Does that make me a legend?

So one of the really fun things about getting tatttooed by Matt yesterday is that it brought back all sorts of art memories from the ancient past… and then Saira and I pulled an old box out of my storage space and I found some pictures. The two kind of cruddy paintings below (I think about 6'x6' each but I'm not sure) were part of my highschool work, circa 1990…

(I really want to emphasize that's fifteen or so years old).

In retrospect, my highschool art program was incredibly cool, and I don't think it would ever be tolerated today. With full knowledge of school officials, my final year's art project was largely on the effects of LSD on painting and sculpture, with a secondary focus on blood art, so I actually did acid at school while working on the project for the entire semester, under teacher “supervision”. But it did end up getting me a scholarship so I guess it wasn't such a terrible idea? I mean, all of my grades were 92% and up, and several of my courses I literally wrote a perfect test every time and ended up with a hundred percent in those. So while the school played loose with the rules, I got a great education from teachers that took serious risks to allow me to express myself and do well at the same time.

Anyway, I've written in the past about how I once “poisoned” my university peers as a part of my performance art class — please read the crazy story first if you don't know what I'm referring to. Anyway, as I mentioned a few entries earlier, I dropped out of school after the first year, preferring dealing drugs and stealing to going to school (yeah, ok, maybe it was a terrible idea after all to do so much acid in highschool — but I do have some funny memories of being on acid, spending the day tossing bales of hay, as my mother accused me repeatedly of being high). In any case, on to the story.
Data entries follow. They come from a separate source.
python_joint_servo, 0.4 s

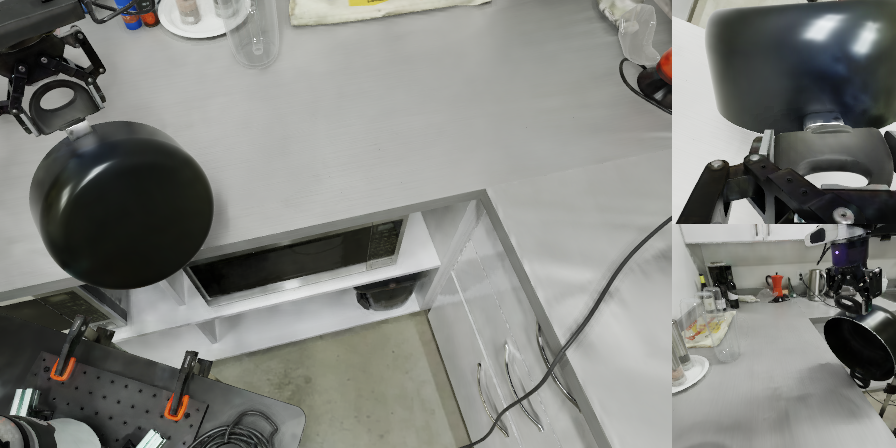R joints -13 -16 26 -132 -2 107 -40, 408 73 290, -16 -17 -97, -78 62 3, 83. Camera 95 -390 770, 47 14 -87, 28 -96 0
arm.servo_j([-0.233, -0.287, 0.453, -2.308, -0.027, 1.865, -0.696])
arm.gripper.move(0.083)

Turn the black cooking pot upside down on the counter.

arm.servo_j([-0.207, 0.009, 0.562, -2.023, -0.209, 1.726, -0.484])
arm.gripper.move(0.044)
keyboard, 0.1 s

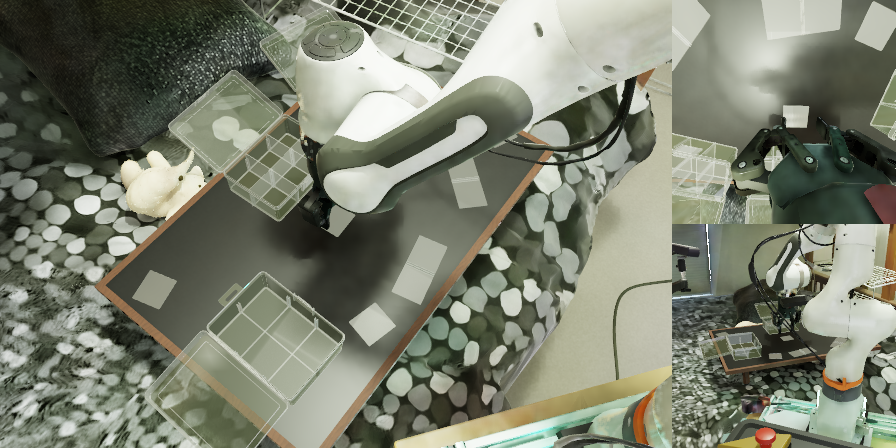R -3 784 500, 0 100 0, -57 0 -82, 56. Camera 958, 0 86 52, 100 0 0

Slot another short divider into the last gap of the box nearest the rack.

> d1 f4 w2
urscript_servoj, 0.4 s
So what I didn't know, but have now found out because Matt managed to stick it through the program, is that every year since then they have told performance art students that they are not allowed to do “shock art”. The more I think about that, the more angry it's been making me. Outside of calling what I did “shock art” being incredibly insulting and shallow, banning the class from creating meaningful and high impact art is the absolute worst lesson that an art school could possibly teach.

REAL ART HURTS YOU.

REAL ART CHANGES YOU.

REAL ART SAVES YOU.

And for the artist, real art eventually kills you.

I'm not saying that you can't create something of beauty, but I don't know if all created things of beauty are art (I'm not convinced that most of what I paint is art). Anyway, I think that once you start defining art broadly, it's all art if you feel like calling it art, and then what's the fucking point unless you're an artist as a stepping stone to becoming a zen master.

The statement that I was trying to make with my performance (outside of “fuck you all”, which was a big part of it) was that we live in an incredibly dangerous world, that we're constantly faced with serious risks, and that most people are so stupid that even if they're warned in advance that something is dangerous, they still do it, and don't consider the risk until it personally strikes them. And I believe I pulled that off, because most of the kids in the class freaked out and called their parents and told them they had AIDS, and spent the next year getting tested. As far as I'm concerned, that project probably made half of those kids wear condoms for the next few years, and I'm assuming there's a real good chance that a few of them found out they had undiagnosed STDs. So as far as I'm concerned, my art changed the course of their lives, and that's as effective and valid as you get with performance art.

And fuck any school that tries to ban art while still maintaining the pretence of a legitimate art program.

Eh, maybe I'm just an art bigot or something.

Wow Shannon, that's really annoying! What is it, 1997 on Geocities? Retroweb is NOT cool!